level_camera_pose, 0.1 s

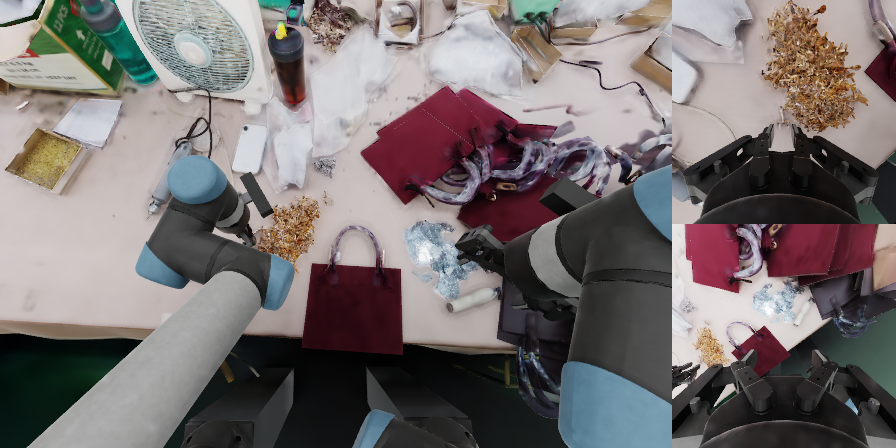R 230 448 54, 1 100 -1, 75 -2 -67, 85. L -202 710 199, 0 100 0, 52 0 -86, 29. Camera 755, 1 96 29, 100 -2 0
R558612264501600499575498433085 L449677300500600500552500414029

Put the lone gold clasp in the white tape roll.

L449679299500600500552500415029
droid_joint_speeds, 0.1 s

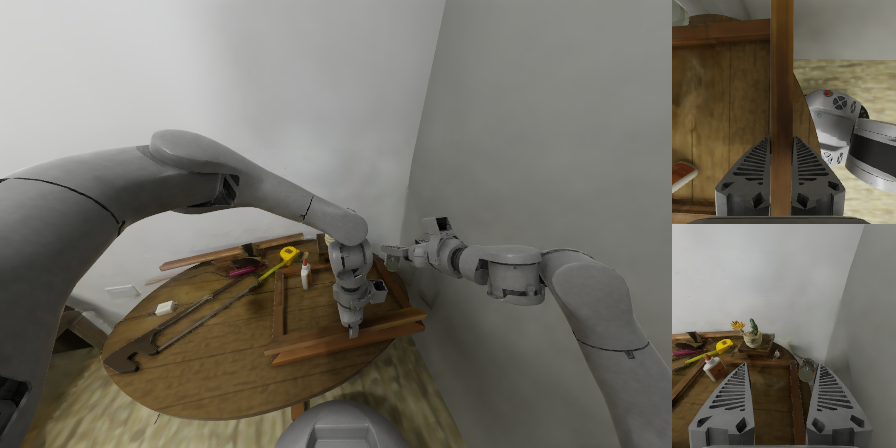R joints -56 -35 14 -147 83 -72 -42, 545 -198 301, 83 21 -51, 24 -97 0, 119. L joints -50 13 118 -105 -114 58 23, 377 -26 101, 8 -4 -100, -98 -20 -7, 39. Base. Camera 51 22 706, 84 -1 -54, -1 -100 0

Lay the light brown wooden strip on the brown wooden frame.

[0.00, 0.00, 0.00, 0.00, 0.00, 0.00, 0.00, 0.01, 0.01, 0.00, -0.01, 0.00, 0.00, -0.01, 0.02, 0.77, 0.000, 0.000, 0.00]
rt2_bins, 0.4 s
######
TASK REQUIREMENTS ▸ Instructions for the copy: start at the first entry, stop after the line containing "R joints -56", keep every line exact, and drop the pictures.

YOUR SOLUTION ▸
level_camera_pose, 0.1 s

R 230 448 54, 1 100 -1, 75 -2 -67, 85. L -202 710 199, 0 100 0, 52 0 -86, 29. Camera 755, 1 96 29, 100 -2 0
R558612264501600499575498433085 L449677300500600500552500414029

Put the lone gold clasp in the white tape roll.

L449679299500600500552500415029
droid_joint_speeds, 0.1 s

R joints -56 -35 14 -147 83 -72 -42, 545 -198 301, 83 21 -51, 24 -97 0, 119. L joints -50 13 118 -105 -114 58 23, 377 -26 101, 8 -4 -100, -98 -20 -7, 39. Base. Camera 51 22 706, 84 -1 -54, -1 -100 0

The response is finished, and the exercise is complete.